We ask God for wisdom and he gives us an action plan, but it is not what we wanted to hear. Why?
God’s wisdom is not like human wisdom. It is higher and purer. It loves peace and is way more considerate than human wisdom. God’s wisdom encourages humble choices, keeps the greater good in mind and will promote mercy over justice. It will cling to what is good and hate what is evil…every time. It has no hint of prejudice toward others. In essence, the thoughts and ideas we receive as a result of God’s wisdom will not be conventional. They will not be thoughts and ideas we would not think on our own.
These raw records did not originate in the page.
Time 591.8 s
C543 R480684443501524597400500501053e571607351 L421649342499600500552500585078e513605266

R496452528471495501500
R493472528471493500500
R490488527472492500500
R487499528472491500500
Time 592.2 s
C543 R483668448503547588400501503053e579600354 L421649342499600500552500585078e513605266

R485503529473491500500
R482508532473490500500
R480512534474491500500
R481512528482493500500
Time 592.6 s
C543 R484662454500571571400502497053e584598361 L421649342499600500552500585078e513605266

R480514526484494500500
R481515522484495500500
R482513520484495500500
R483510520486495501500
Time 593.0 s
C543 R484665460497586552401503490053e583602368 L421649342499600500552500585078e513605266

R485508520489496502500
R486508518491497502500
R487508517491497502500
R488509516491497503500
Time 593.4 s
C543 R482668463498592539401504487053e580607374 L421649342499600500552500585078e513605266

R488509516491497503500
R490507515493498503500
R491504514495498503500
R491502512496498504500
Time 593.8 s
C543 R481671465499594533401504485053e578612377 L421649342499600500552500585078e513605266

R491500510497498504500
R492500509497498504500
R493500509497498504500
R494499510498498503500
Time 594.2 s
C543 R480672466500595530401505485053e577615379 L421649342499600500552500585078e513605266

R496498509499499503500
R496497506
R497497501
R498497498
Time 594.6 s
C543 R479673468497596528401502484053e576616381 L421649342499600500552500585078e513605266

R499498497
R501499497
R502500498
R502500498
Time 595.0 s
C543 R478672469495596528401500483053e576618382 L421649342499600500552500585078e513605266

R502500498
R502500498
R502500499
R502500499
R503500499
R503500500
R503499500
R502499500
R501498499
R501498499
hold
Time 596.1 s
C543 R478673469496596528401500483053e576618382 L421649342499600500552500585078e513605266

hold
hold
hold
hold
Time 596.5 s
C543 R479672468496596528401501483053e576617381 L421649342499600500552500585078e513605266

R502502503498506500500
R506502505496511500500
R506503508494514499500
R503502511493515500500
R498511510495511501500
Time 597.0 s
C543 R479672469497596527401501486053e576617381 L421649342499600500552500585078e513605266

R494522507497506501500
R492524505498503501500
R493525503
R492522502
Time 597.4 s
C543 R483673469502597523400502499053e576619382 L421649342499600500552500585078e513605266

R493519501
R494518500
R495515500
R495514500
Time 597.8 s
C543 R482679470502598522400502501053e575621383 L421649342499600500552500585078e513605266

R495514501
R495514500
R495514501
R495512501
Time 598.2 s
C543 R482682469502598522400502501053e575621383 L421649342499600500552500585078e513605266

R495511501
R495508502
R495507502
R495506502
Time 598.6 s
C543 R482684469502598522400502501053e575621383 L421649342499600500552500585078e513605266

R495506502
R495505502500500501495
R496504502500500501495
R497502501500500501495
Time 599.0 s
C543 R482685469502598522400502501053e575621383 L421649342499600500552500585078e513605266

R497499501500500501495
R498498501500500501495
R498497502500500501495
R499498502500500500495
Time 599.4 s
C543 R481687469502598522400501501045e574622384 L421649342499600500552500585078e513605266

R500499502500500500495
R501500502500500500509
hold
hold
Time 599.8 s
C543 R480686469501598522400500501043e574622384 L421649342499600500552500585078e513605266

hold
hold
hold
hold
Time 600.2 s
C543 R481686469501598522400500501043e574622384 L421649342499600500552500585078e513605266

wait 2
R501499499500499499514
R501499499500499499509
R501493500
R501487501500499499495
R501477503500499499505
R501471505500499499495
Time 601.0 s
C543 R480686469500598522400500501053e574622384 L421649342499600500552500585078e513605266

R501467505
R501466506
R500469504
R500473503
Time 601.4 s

God’s wisdom will encourage you to forgive when human wisdom will push you to hold a grudge. God’s wisdom may nudge you to slow down and respond to someone else’s pain when human wisdom is screaming you don’t have time. God’s wisdom will direct you to do the good thing when human wisdom tells you it’s reasonable to be selfish. God’s wisdom will admonish you to shut up and listen when every fiber in you wants to lash out. Don’t doubt God’s wisdom because it is unconventional. Don’t doubt God’s wisdom because it feels out-of-place. It is it’s unusual quality of being abnormal that makes it not of this world.
The danger of doubting God’s wisdom is that we are left with nothing. We have no rudder for the storms of life. No GPS for the turns ahead. We end up just getting tossed around by the latest fads, morning talk shows, or pop psychology. All generated by human wisdom.
It is simple. Ask God for wisdom and He will give it. But hang on, the ideas you will have as a result of His wisdom will not look like your normal way of reasoning. I try to remember this when I pray for wisdom so I can resist the temptation to doubt His answer.
Start with the biggest question in your life right now. Does God care? Will He help if you ask? If you don’t believe He will then your search for God’s wisdom is over. Your only option is human wisdom. However, if you believe He cares and will answer your request for wisdom, ask Him for it…right now.
Now…wait. Listen. Relax. His wisdom will come. Help is on the way.